“People are always trying to tell you how they feel. Some of them say it outright, and some of them, they tell you with their actions. And you have to listen….Listen and don’t ignore what you hear.” Sam Halpern
And this is exactly what you must do to fully understand the man behind the words, Sam Halpern. A man who is known for his humor, aggressive attitude, and swear words, Mr. Halpern says a lot of shit in ways that make you laugh out loud and shake your head. His words are so full of comic relief, his son, Justin, author of this book and often the butt of his dad’s jokes, started posting his old man’s statements on Twitter. 1 million followers later, Justin penned this book, which has now been written into a hit sitcom.
Our leading man has an opinion on just about everything, and he isn’t afraid to be direct and outright. He summed up Justin’s first day of kindergarten by telling his son, “You thought it was hard? If kindergarten is busting your ass, I got some bad news for you about the rest of your life.” And when his son encountered bullies, “You’re going to run into jerk-offs, but remember: it’s not the size of the asshole you worry about, it’s how much shit comes out of it.” And it got no easier for his son when he was being teased. “So he called you a homo. Big deal. There’s nothing wrong with being a homosexual. Jesus Christ. Now I’m starting to see why this kid was giving you shit.”
You see Sam is an explicit man who likes to tell it like it is and “keep it real.” And his brutal, but hilariously funny statements would cause most kids undo stress for the rest of their lives. But not Justin Halpern. Often at his own expense, our author, who’s heard dozens upon dozens of curse-laden rants in his childhood, has incredibly thick skin and is able to understand what his dad is so dutifully trying to explain to him. In fact, it’s fair to say that if we could all be as good of listeners as Justin Halpern we could better our lives in many, many ways.
Justin, who loves his dad as much as his dad loves him, is able to interpret the meaning behind his dad’s often filthy language because he is a good listener. Instead, he filters his dad’s messages, letting the good lessons sink in and leaving the rest behind. And, often what Justin hears, is not cursing and anger, but love. How many of us converse with others daily, but ignore what they are saying because we were too easily offended? How many times has someone’s body language not lined up with his/her words, but you failed to notice the discrepancy?

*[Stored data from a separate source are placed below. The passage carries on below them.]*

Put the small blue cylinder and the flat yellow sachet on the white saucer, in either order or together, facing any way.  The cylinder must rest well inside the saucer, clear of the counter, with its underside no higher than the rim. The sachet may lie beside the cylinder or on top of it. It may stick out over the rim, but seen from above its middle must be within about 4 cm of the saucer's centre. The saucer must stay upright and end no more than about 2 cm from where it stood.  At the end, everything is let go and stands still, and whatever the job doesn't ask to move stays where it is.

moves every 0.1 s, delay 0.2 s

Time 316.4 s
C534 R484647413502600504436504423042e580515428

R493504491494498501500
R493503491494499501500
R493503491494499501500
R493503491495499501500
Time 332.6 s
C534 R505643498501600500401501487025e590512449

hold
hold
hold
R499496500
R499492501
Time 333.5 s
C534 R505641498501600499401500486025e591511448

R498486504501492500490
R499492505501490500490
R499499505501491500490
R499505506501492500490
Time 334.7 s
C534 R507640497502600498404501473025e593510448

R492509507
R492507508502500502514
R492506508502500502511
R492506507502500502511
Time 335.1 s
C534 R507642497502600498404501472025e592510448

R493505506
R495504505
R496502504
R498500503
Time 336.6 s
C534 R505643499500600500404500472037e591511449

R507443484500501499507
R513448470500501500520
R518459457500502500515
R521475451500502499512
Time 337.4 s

If you are a coach, like me, you must always pay close attention to your client’s words and behaviors because often enough, people say things that you must interpret or require you going deeper by asking more questions to find out what is really being said. Remember, we have two ears and one mouth for a reason. We are supposed to do more listening than speaking. By doing so, we can connect with people much better and learn the real meaning behind their words; thus creating a more impactful relationship than we would have had otherwise.